Por Camila Moreira e Marcela Ayres
Notas de real e de dólar no Rio de Janeiro

Por Camila Moreira e Marcela Ayres

SÃO PAULO/BRASÍLIA (Reuters) - O Tesouro Nacional informou nesta quarta-feira que concedeu mandato para emissão de títulos em dólares no mercado internacional, com dois novos papéis.

Os títulos novos são de 5 anos, com vencimento em 2025, o Global 2025, e de 10 anos, com vencimento em 2030, o Global 2030.

"O objetivo da operação é dar continuidade à estratégia do Tesouro Nacional de promover a liquidez da curva de juros soberana em dólar no mercado externo, provendo referência para o setor corporativo, e antecipar financiamento de vencimentos em moeda estrangeira", informou o Tesouro em nota.

A operação será liderada pelos bancos Bank of America, Deutsche Bank, Itau BBA e JP Morgan.

Os títulos serão emitidos no mercado global e o resultado será divulgado ao final desta quarta-feira.

A última emissão externa havia sido feita pelo país em novembro de 2019, quando o Tesouro anunciou o lançamento do novo título Global 2050, com o qual levantou aproximadamente 2,5 bilhões de dólares, e a reabertura do Global 2029, no valor de 500 milhões de dólares.

Na época, o custo de proteção contra calote da dívida brasileira, medido por Credit Default Swaps (CDS) de cinco anos <BRGV5YUSAC=MG>, estava em torno de 113 pontos básicos. Com a crise do coronavírus e seus desdobramentos sobre a economia, essa medida mais do que dobrou nos últimos meses, a 232 pontos nesta quarta-feira.
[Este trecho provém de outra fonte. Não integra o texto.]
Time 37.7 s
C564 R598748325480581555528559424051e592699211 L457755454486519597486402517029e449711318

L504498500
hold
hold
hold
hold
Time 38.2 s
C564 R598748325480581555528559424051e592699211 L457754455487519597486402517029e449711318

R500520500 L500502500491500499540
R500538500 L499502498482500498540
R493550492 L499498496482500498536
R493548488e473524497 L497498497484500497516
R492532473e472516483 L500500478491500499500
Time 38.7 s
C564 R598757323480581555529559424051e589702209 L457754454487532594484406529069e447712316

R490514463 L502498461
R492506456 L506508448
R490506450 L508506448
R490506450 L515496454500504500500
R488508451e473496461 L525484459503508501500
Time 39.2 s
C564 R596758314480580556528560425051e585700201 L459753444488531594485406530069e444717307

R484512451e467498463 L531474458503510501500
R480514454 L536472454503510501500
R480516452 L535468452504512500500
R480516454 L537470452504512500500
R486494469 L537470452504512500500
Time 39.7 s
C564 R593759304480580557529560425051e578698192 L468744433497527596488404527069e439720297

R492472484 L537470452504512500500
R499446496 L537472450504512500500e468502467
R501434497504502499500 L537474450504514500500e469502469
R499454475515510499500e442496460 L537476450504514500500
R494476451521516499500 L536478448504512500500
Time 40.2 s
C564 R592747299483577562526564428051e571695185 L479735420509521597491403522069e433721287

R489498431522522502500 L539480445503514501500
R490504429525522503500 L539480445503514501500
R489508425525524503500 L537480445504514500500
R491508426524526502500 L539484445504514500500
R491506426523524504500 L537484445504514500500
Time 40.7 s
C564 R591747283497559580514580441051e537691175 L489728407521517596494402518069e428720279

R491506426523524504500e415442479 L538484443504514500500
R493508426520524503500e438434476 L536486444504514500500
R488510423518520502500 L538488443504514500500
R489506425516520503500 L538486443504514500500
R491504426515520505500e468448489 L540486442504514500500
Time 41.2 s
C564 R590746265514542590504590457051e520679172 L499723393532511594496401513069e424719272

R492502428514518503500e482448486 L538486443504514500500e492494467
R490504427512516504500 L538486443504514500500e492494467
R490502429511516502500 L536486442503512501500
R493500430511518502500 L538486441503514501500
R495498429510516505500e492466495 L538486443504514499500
Na prática, esse é um sinal de que o país pagará mais caro para captar recursos, avolumando a fila de países da região que acessaram o mercado externo.

Em abril, a emissão total da América Latina quadruplicou, para 16,5 bilhões de dólares, com governos e empresas correndo para fortalecer seus caixas contra a pandemia.

Chile, México, Guatemala, Paraguai, Panamá e Peru emitiram bônus soberanos, mesmo com custos mais altos.

No fim de março, o secretário do Tesouro, Mansueto Almeida, havia afirmado que emissões externas estavam sempre no radar, mas que esta ainda não era medida para aquele momento.